Mes pensées éclatèrent doucement en une pluie brillantes reflétant un puzzle que je n'arrivais pas à résoudre, percées par celle qui partageait ma vie depuis un an. Celle à qui je cachais qu'elle n'était pas - qu'elle n'avait jamais été - l'obsession de toutes mes nuits.

Mes pupilles quittèrent lentement le jardin qui s'étendait à perte de vue sous la vitre de ma chambre. L'hiver balayait les feuilles des arbres laissées à l'abandon par l'automne. La fine couche de neige, tombée dans la nuit, cristallisait autour des roses blanches qui fleurissaient le long de ma demeure, grimpant contre les épais murs de pierre. Elle aurait adoré voir ce spectacle, j'en étais certain, du plus profond de mon coeur. Ce sol, brillant comme un million de diamant, ces arbres nus, vêtus d'un simple manteau immaculé, ce lierre vert, mordant la bâtisse, resplendissant dans ce tableau gris et blanc.

Elle, cette inconnue aux cheveux dorés, que j'aurais voulu pouvoir nommer.

— Tu vas me demander en mariage ? S'exclama Aliénor, une petite boîte marron dans les mains.

Ses yeux pétillèrent comme ceux d'une enfant devant une énorme boule de glace dégoulinante. Les miens firent des allers-retours entre sa tête fendu d'un sourire jusqu'aux oreilles, et cette mystérieuse boîte que je n'avais jamais vu auparavant.

— C'est les bagues de tes grands parents, ou quelque chose comme ça ?

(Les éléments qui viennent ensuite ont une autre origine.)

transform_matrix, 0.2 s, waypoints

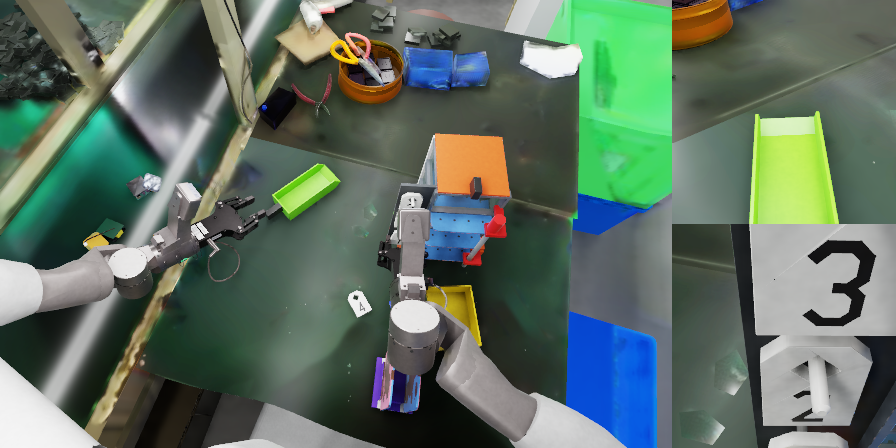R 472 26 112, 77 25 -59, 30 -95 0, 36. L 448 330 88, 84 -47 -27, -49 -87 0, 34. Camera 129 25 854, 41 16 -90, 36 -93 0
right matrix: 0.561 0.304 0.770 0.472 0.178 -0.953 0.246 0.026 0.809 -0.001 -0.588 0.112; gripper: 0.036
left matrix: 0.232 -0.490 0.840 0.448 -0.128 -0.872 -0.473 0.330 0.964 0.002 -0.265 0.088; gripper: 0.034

Je penchais légèrement la tête sur le côté, et inspectais ses traits comme si son minois me donnerait des indices. Son carré droit tombait parfaitement sur ses épaules, encadrant son visage à la peau olivâtre d'une cascade noire intense. L'éclat d'excitation qui avait pris d'assaut ses yeux réhaussait le vert profond de ses iris, alors que ses pommettes poudrées de blush bombaient contre eux tant elle souriait. Son aura joyeuse me fit sourire en retour, un sourire plus fade que le sien. Moins réel. Moins franc.

Je n'avais aucune foutue idée de ce dont elle me parlait. Je n'avais jamais vu cette boîte de ma vie, et encore moins les deux anneaux argentés qu'elle contenait. J'approchais, passant devant le lit encore défait de notre nuit. Le parquet ancien craqua à l'endroit habituel, un son familier qui avait toujours sû m'apporter du réconfort. Et je ne savais pas vraiment pourquoi.

Mon existence était une boule à neige de questions que quelqu'un secouait en permanence. Plus je tentais de comprendre qui j'étais, moins je parvenais à trouver de réponse. J'étais une âme en peine, constamment déchirée entre mes rêves et la réalité. J'aimais cette demeure datant du 20 ème siècle, l'odeur de bois qui brûlait dans la cheminée, le grincement des escaliers, les poutres imposantes au plafond, l'immense jardin que j'affectionnais particulièrement, ses fleurs au printemps. J'aimais ces choses, ces preuves d'un passé dont je n'avais jamais fait parti. Ces choses qu'elle aurait adoré aussi.

Cette fille.

Cette obsession entêtante qui m'empêchait d'être à ma place ici, au sein de cette époque folle gouvernée par la technologie.

Étais-je fou ? Souffrais-je d'un syndrome de dépersonnalisation ? Cette impression constante de ne pas être à la bonne époque, de ne pas être avec la... bonne personne.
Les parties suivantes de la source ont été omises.